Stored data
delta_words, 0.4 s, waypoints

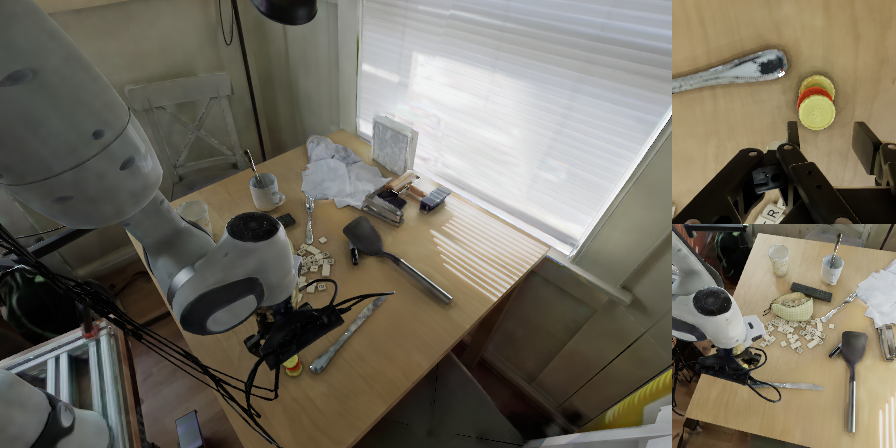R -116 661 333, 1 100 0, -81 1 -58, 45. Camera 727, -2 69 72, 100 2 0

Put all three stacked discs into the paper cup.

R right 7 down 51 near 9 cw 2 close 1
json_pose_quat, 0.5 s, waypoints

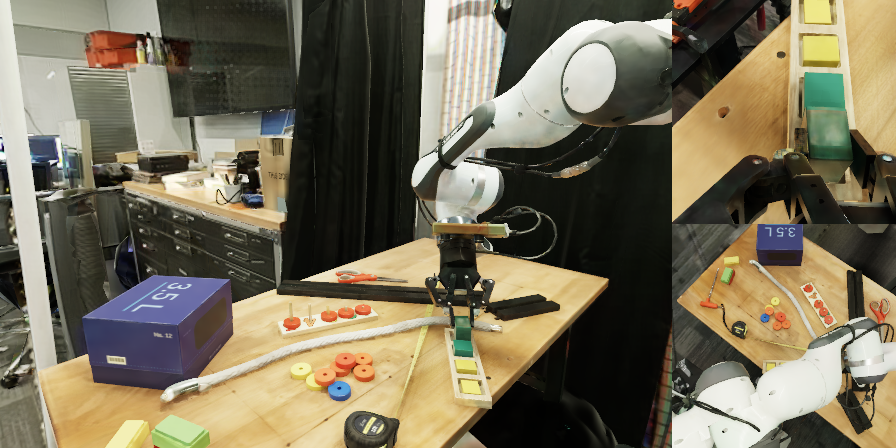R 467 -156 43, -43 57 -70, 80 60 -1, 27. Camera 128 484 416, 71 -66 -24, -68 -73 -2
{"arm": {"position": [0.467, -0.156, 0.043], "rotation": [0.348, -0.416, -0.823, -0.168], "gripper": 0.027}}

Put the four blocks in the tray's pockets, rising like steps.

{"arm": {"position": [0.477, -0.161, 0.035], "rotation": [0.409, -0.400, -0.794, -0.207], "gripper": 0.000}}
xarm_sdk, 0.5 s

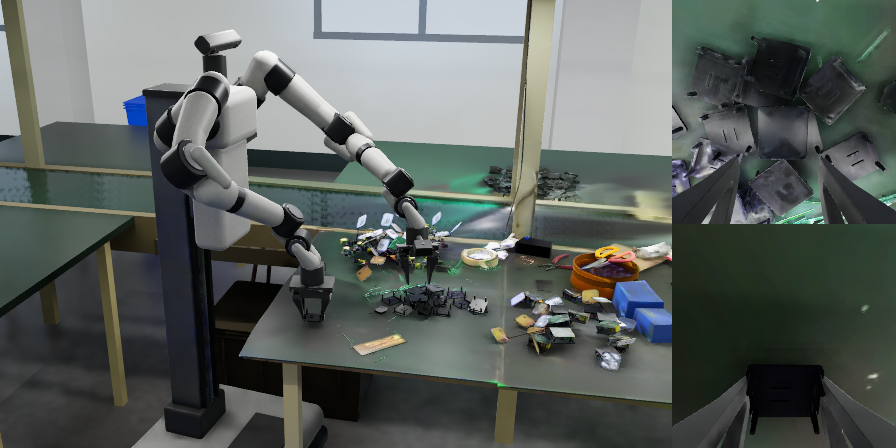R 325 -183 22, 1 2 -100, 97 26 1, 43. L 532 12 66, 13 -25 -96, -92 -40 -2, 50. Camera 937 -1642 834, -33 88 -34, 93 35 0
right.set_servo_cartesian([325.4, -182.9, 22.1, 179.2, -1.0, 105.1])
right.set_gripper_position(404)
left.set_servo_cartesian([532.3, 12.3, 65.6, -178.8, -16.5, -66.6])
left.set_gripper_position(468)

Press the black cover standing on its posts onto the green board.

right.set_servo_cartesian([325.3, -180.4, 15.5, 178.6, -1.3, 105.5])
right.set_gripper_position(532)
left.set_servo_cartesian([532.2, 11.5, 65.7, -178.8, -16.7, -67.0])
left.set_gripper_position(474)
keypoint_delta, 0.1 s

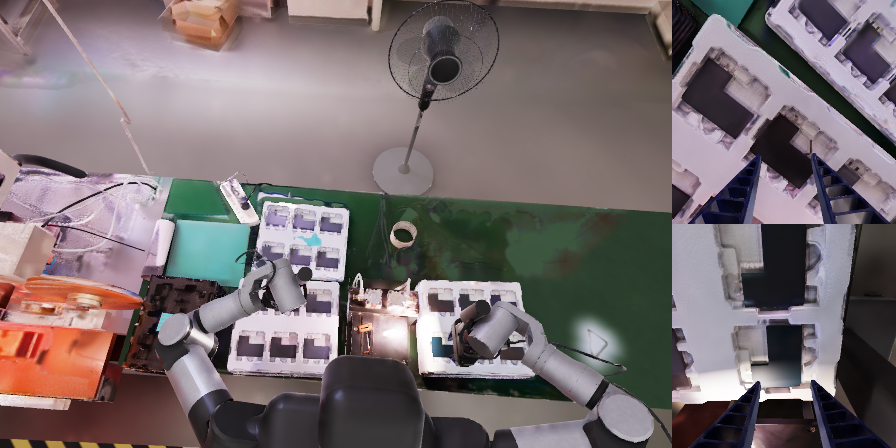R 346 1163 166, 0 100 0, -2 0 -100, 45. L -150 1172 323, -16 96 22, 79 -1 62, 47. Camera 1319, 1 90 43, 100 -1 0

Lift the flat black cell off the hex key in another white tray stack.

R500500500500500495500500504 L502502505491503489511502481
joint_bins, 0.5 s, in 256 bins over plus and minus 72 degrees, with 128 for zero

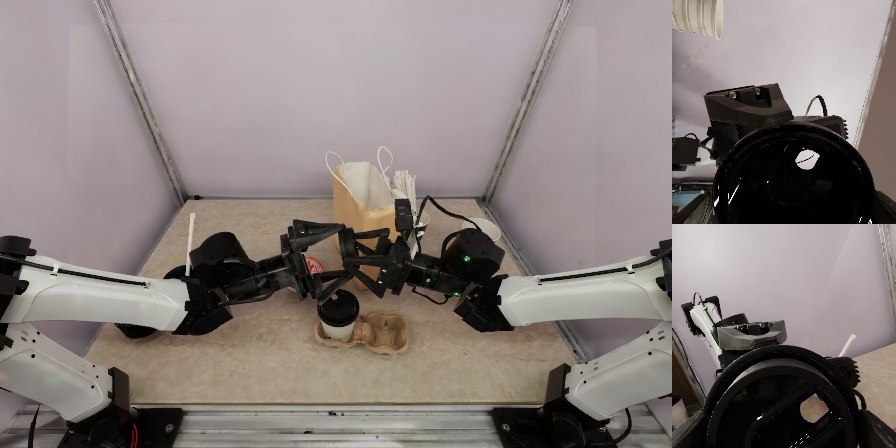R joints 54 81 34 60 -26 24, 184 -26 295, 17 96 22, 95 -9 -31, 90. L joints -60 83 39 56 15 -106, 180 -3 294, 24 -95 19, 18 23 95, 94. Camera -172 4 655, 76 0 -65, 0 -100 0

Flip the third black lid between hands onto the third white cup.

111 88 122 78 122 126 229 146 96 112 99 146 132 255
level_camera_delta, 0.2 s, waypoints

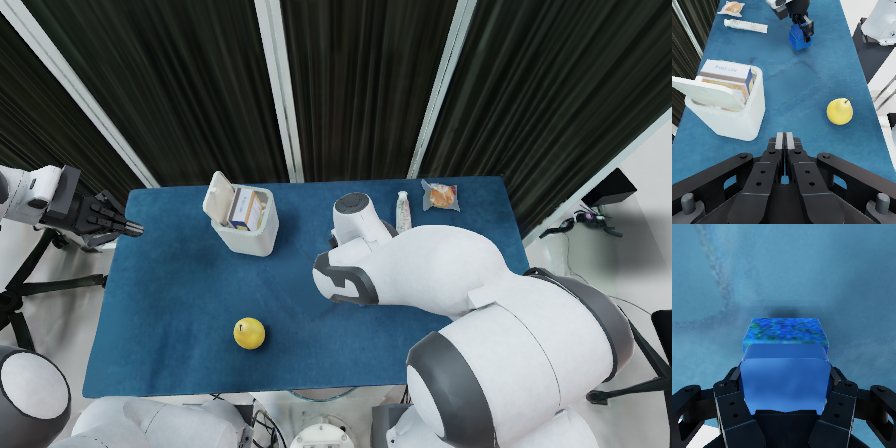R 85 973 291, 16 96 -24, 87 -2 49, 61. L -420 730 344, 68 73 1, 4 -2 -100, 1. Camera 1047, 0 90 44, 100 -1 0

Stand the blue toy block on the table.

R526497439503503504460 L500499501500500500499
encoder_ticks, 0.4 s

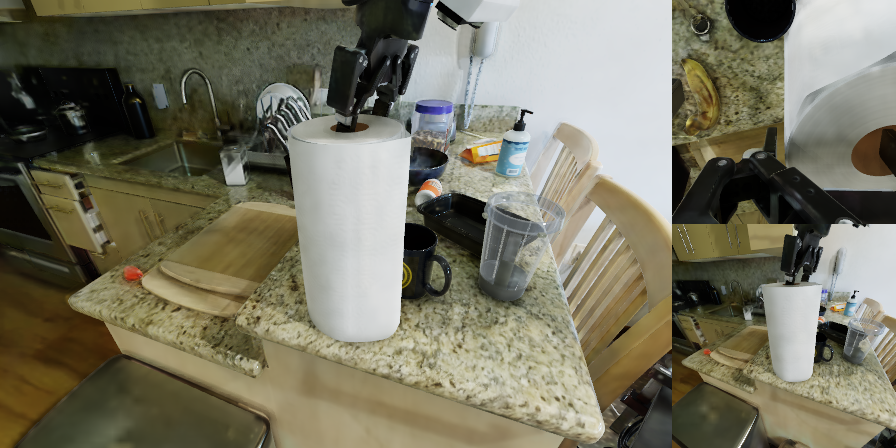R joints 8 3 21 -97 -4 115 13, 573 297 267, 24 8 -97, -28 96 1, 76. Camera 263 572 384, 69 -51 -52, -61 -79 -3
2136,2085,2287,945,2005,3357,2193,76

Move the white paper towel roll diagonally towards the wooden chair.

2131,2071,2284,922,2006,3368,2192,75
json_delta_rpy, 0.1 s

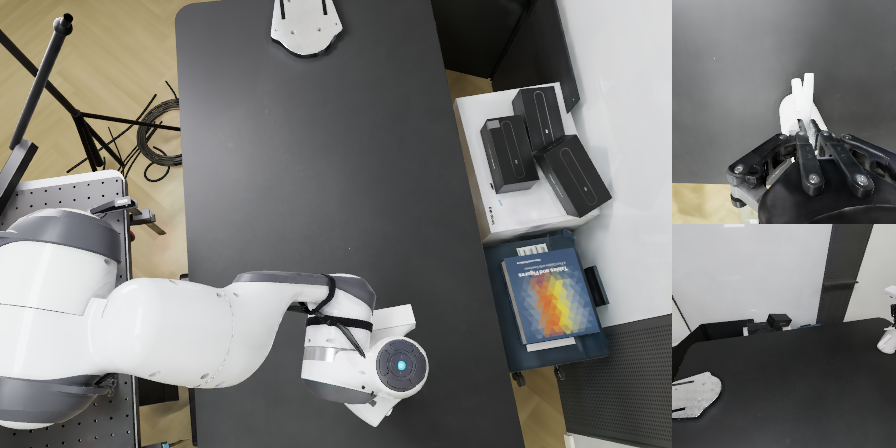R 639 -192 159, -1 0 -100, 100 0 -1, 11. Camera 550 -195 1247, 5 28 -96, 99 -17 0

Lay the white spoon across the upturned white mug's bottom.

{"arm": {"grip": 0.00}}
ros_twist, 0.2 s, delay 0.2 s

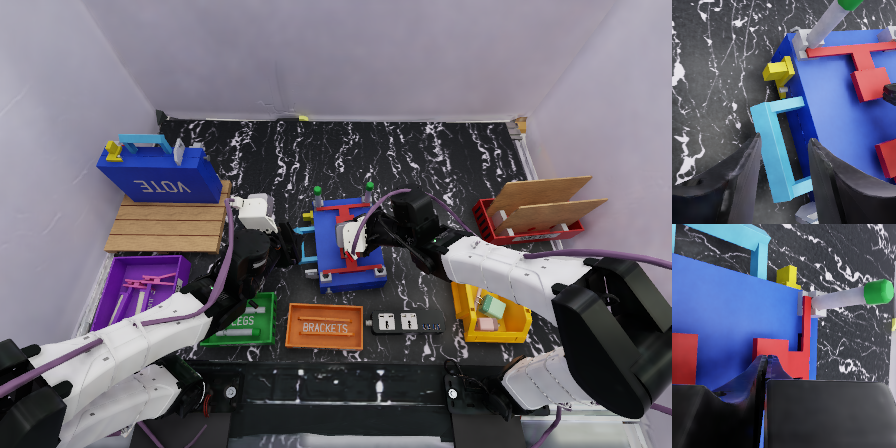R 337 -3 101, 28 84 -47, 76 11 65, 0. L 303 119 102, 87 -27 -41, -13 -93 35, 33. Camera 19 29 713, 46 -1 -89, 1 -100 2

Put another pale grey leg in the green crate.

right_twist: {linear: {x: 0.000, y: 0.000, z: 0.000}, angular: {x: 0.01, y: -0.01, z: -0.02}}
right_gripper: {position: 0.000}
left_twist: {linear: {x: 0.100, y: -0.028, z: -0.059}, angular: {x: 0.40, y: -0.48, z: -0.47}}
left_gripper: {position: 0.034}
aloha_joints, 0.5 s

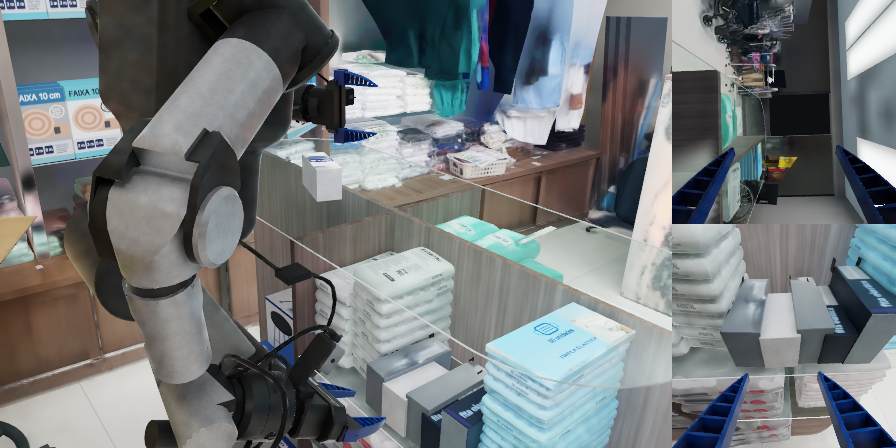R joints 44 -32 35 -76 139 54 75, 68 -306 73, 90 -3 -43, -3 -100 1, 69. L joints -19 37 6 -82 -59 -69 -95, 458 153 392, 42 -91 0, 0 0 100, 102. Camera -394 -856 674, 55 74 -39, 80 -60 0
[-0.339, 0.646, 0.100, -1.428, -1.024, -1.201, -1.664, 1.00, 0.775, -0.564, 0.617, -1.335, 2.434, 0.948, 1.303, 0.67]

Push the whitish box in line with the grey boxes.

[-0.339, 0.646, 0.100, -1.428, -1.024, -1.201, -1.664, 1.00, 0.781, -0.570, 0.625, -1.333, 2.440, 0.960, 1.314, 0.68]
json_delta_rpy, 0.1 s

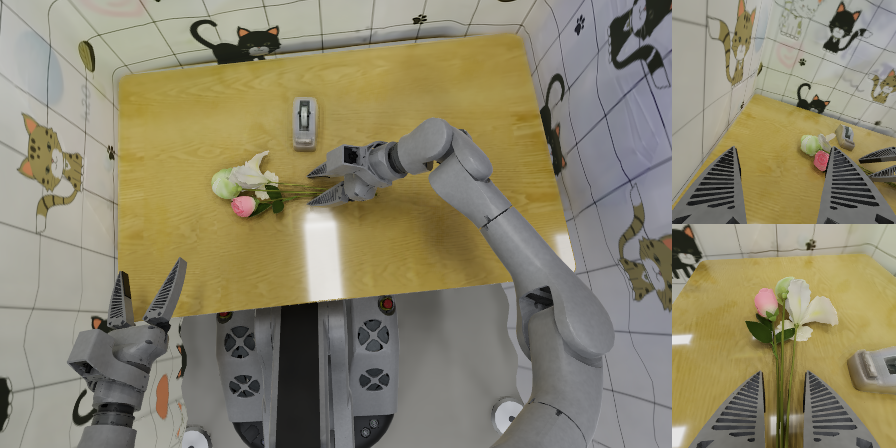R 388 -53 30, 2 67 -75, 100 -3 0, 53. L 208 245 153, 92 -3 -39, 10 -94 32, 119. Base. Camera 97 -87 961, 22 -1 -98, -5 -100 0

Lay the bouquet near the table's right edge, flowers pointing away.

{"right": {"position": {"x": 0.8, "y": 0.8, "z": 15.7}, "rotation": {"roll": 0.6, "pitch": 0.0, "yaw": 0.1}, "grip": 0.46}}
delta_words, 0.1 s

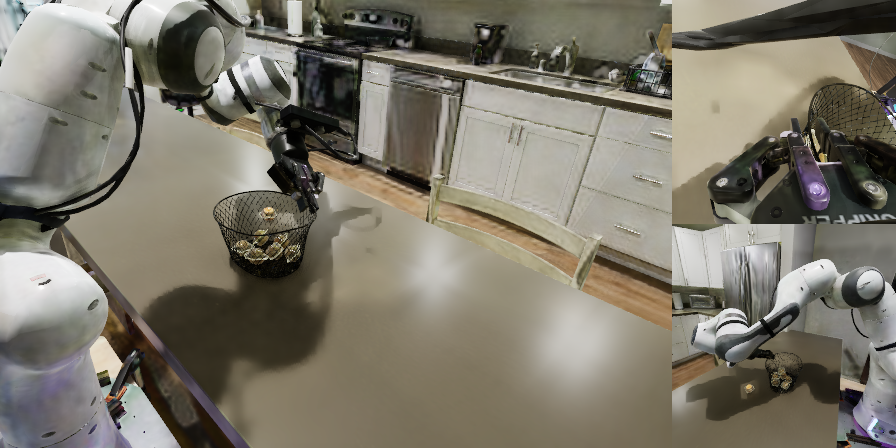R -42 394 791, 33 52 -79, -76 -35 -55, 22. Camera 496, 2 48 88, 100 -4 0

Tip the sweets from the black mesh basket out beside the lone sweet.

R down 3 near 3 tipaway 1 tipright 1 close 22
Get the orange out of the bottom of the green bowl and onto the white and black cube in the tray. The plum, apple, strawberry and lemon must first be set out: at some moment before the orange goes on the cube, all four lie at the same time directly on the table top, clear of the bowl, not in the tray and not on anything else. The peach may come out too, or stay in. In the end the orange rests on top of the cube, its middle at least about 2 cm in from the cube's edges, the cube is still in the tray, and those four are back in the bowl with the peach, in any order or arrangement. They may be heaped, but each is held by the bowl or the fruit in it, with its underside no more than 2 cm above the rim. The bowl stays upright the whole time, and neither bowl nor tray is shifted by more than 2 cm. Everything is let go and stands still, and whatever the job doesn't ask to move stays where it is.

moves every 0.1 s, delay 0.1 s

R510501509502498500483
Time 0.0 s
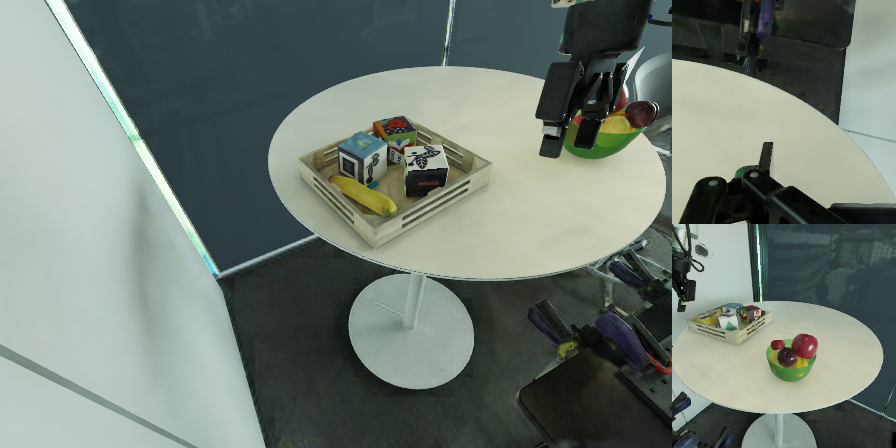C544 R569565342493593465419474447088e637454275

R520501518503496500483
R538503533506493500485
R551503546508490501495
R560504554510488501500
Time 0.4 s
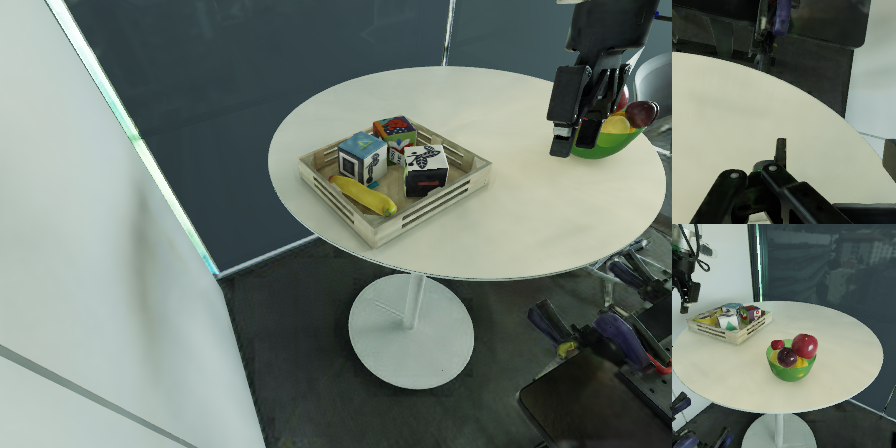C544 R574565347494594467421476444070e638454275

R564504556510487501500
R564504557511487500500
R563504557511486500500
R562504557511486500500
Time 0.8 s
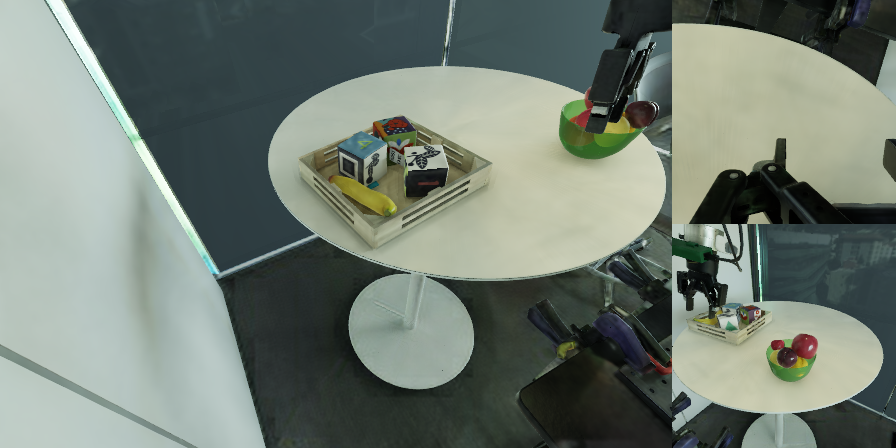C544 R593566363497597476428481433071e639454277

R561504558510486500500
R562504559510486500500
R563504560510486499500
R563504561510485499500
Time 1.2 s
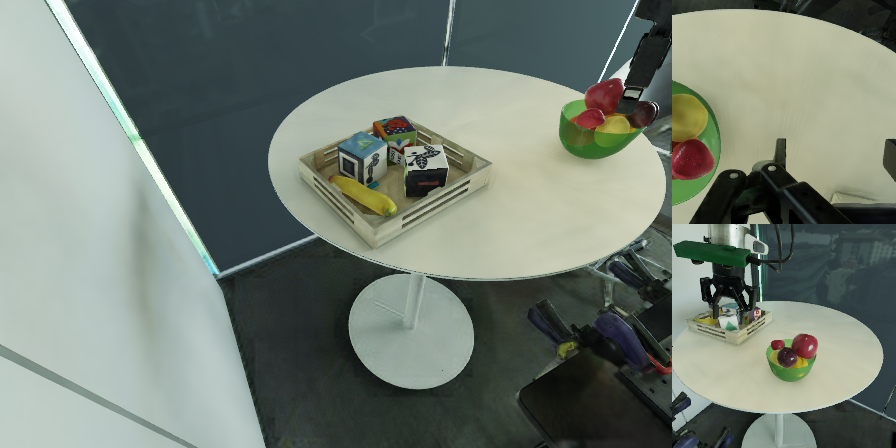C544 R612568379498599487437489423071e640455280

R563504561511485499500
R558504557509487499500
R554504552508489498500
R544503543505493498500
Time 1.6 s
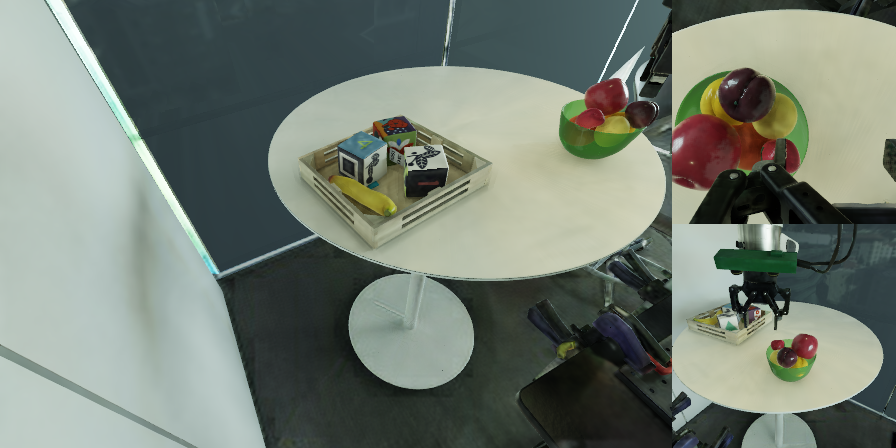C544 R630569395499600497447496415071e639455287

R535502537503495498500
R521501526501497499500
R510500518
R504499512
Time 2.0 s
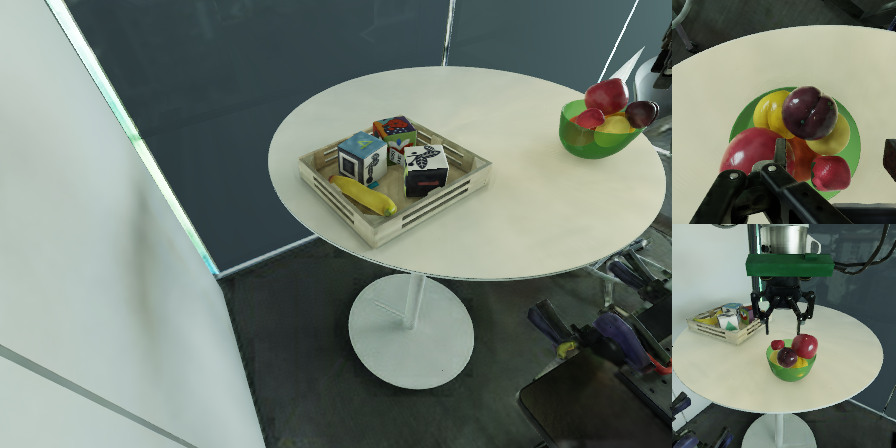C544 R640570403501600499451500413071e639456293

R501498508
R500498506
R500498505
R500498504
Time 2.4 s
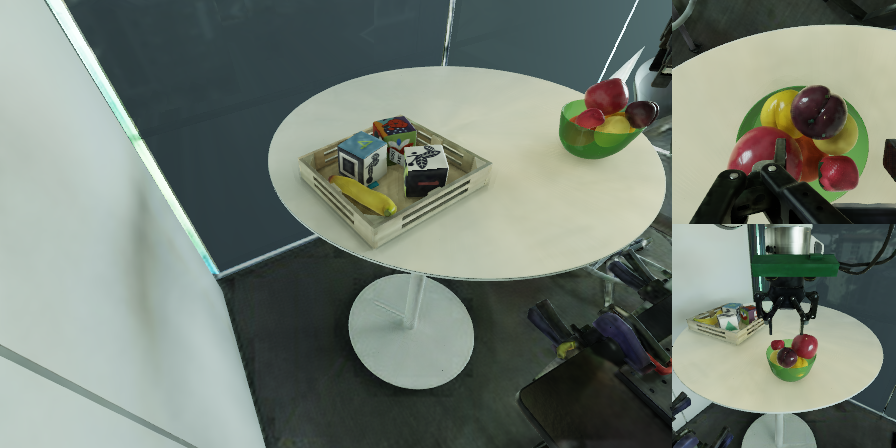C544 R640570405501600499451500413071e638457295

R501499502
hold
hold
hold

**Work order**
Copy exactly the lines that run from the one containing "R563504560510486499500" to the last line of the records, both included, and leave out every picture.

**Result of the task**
R563504560510486499500
R563504561510485499500
Time 1.2 s
C544 R612568379498599487437489423071e640455280

R563504561511485499500
R558504557509487499500
R554504552508489498500
R544503543505493498500
Time 1.6 s
C544 R630569395499600497447496415071e639455287

R535502537503495498500
R521501526501497499500
R510500518
R504499512
Time 2.0 s
C544 R640570403501600499451500413071e639456293

R501498508
R500498506
R500498505
R500498504
Time 2.4 s
C544 R640570405501600499451500413071e638457295

R501499502
hold
hold
hold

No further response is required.